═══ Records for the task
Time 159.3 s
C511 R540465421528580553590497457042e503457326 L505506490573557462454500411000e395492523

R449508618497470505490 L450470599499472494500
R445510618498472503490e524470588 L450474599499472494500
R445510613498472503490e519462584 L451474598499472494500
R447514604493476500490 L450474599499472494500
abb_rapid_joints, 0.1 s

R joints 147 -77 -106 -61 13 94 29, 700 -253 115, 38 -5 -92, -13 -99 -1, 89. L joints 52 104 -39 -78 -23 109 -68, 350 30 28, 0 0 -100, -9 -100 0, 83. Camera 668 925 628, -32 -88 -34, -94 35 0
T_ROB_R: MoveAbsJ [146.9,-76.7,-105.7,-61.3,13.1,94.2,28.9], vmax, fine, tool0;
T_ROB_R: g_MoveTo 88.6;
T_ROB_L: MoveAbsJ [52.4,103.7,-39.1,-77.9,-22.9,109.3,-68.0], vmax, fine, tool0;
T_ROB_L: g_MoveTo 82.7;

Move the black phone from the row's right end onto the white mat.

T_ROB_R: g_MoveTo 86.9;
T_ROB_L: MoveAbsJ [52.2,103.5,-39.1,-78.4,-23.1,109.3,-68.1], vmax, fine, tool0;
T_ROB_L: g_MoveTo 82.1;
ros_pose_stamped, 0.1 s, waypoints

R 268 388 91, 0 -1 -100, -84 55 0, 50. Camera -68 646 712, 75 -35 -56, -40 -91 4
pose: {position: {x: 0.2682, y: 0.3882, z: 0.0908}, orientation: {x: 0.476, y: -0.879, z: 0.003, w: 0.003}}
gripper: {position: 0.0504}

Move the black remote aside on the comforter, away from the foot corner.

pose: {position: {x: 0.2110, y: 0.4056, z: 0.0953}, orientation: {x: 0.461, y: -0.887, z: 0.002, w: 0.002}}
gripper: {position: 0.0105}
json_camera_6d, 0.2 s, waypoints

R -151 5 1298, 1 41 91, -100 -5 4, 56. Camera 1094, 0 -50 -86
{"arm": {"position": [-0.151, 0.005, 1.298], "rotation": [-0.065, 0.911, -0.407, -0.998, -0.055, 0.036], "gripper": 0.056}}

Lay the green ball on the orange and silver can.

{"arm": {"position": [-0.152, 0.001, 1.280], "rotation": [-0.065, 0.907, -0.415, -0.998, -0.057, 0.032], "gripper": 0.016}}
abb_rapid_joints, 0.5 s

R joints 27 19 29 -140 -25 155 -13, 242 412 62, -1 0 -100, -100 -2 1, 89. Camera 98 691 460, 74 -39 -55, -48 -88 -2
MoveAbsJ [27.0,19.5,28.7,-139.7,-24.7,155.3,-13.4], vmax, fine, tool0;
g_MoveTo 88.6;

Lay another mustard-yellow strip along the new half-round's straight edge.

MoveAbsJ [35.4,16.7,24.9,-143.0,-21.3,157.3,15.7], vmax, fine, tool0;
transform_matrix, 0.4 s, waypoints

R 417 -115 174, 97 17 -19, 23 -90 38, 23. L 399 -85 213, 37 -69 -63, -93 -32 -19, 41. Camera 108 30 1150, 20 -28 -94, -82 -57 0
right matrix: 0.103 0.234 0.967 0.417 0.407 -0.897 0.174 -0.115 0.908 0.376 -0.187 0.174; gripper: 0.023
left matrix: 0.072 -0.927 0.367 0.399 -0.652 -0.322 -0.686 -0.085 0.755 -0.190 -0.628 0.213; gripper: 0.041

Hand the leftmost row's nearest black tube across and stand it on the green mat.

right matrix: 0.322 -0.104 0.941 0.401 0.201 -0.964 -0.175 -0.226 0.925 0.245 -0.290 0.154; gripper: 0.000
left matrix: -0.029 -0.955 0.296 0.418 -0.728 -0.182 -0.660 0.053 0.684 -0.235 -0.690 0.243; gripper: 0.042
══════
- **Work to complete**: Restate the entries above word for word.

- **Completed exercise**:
Time 159.3 s
C511 R540465421528580553590497457042e503457326 L505506490573557462454500411000e395492523

R449508618497470505490 L450470599499472494500
R445510618498472503490e524470588 L450474599499472494500
R445510613498472503490e519462584 L451474598499472494500
R447514604493476500490 L450474599499472494500
abb_rapid_joints, 0.1 s

R joints 147 -77 -106 -61 13 94 29, 700 -253 115, 38 -5 -92, -13 -99 -1, 89. L joints 52 104 -39 -78 -23 109 -68, 350 30 28, 0 0 -100, -9 -100 0, 83. Camera 668 925 628, -32 -88 -34, -94 35 0
T_ROB_R: MoveAbsJ [146.9,-76.7,-105.7,-61.3,13.1,94.2,28.9], vmax, fine, tool0;
T_ROB_R: g_MoveTo 88.6;
T_ROB_L: MoveAbsJ [52.4,103.7,-39.1,-77.9,-22.9,109.3,-68.0], vmax, fine, tool0;
T_ROB_L: g_MoveTo 82.7;

Move the black phone from the row's right end onto the white mat.

T_ROB_R: g_MoveTo 86.9;
T_ROB_L: MoveAbsJ [52.2,103.5,-39.1,-78.4,-23.1,109.3,-68.1], vmax, fine, tool0;
T_ROB_L: g_MoveTo 82.1;
ros_pose_stamped, 0.1 s, waypoints

R 268 388 91, 0 -1 -100, -84 55 0, 50. Camera -68 646 712, 75 -35 -56, -40 -91 4
pose: {position: {x: 0.2682, y: 0.3882, z: 0.0908}, orientation: {x: 0.476, y: -0.879, z: 0.003, w: 0.003}}
gripper: {position: 0.0504}

Move the black remote aside on the comforter, away from the foot corner.

pose: {position: {x: 0.2110, y: 0.4056, z: 0.0953}, orientation: {x: 0.461, y: -0.887, z: 0.002, w: 0.002}}
gripper: {position: 0.0105}
json_camera_6d, 0.2 s, waypoints

R -151 5 1298, 1 41 91, -100 -5 4, 56. Camera 1094, 0 -50 -86
{"arm": {"position": [-0.151, 0.005, 1.298], "rotation": [-0.065, 0.911, -0.407, -0.998, -0.055, 0.036], "gripper": 0.056}}

Lay the green ball on the orange and silver can.

{"arm": {"position": [-0.152, 0.001, 1.280], "rotation": [-0.065, 0.907, -0.415, -0.998, -0.057, 0.032], "gripper": 0.016}}
abb_rapid_joints, 0.5 s

R joints 27 19 29 -140 -25 155 -13, 242 412 62, -1 0 -100, -100 -2 1, 89. Camera 98 691 460, 74 -39 -55, -48 -88 -2
MoveAbsJ [27.0,19.5,28.7,-139.7,-24.7,155.3,-13.4], vmax, fine, tool0;
g_MoveTo 88.6;

Lay another mustard-yellow strip along the new half-round's straight edge.

MoveAbsJ [35.4,16.7,24.9,-143.0,-21.3,157.3,15.7], vmax, fine, tool0;
transform_matrix, 0.4 s, waypoints

R 417 -115 174, 97 17 -19, 23 -90 38, 23. L 399 -85 213, 37 -69 -63, -93 -32 -19, 41. Camera 108 30 1150, 20 -28 -94, -82 -57 0
right matrix: 0.103 0.234 0.967 0.417 0.407 -0.897 0.174 -0.115 0.908 0.376 -0.187 0.174; gripper: 0.023
left matrix: 0.072 -0.927 0.367 0.399 -0.652 -0.322 -0.686 -0.085 0.755 -0.190 -0.628 0.213; gripper: 0.041

Hand the leftmost row's nearest black tube across and stand it on the green mat.

right matrix: 0.322 -0.104 0.941 0.401 0.201 -0.964 -0.175 -0.226 0.925 0.245 -0.290 0.154; gripper: 0.000
left matrix: -0.029 -0.955 0.296 0.418 -0.728 -0.182 -0.660 0.053 0.684 -0.235 -0.690 0.243; gripper: 0.042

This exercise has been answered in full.